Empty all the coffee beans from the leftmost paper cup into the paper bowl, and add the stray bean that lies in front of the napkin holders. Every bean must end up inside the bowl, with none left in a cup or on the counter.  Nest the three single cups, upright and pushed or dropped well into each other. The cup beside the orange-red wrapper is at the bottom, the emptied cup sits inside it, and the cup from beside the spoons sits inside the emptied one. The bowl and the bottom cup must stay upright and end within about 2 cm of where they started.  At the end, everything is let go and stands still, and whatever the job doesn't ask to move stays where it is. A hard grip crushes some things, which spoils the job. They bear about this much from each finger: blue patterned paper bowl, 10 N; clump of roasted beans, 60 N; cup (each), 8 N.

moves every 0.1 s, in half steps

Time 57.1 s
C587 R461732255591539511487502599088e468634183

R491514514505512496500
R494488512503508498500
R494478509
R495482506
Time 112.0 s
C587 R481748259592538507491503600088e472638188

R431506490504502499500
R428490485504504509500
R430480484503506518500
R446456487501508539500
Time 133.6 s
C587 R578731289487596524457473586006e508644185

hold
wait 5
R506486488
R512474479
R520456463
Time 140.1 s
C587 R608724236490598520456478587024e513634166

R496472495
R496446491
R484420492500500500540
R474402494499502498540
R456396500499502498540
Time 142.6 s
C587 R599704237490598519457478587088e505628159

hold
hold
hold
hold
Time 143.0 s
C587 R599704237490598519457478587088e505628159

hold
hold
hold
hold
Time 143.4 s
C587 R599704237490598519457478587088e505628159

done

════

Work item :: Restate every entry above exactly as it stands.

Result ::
Empty all the coffee beans from the leftmost paper cup into the paper bowl, and add the stray bean that lies in front of the napkin holders. Every bean must end up inside the bowl, with none left in a cup or on the counter.  Nest the three single cups, upright and pushed or dropped well into each other. The cup beside the orange-red wrapper is at the bottom, the emptied cup sits inside it, and the cup from beside the spoons sits inside the emptied one. The bowl and the bottom cup must stay upright and end within about 2 cm of where they started.  At the end, everything is let go and stands still, and whatever the job doesn't ask to move stays where it is. A hard grip crushes some things, which spoils the job. They bear about this much from each finger: blue patterned paper bowl, 10 N; clump of roasted beans, 60 N; cup (each), 8 N.

moves every 0.1 s, in half steps

Time 57.1 s
C587 R461732255591539511487502599088e468634183

R491514514505512496500
R494488512503508498500
R494478509
R495482506
Time 112.0 s
C587 R481748259592538507491503600088e472638188

R431506490504502499500
R428490485504504509500
R430480484503506518500
R446456487501508539500
Time 133.6 s
C587 R578731289487596524457473586006e508644185

hold
wait 5
R506486488
R512474479
R520456463
Time 140.1 s
C587 R608724236490598520456478587024e513634166

R496472495
R496446491
R484420492500500500540
R474402494499502498540
R456396500499502498540
Time 142.6 s
C587 R599704237490598519457478587088e505628159

hold
hold
hold
hold
Time 143.0 s
C587 R599704237490598519457478587088e505628159

hold
hold
hold
hold
Time 143.4 s
C587 R599704237490598519457478587088e505628159

done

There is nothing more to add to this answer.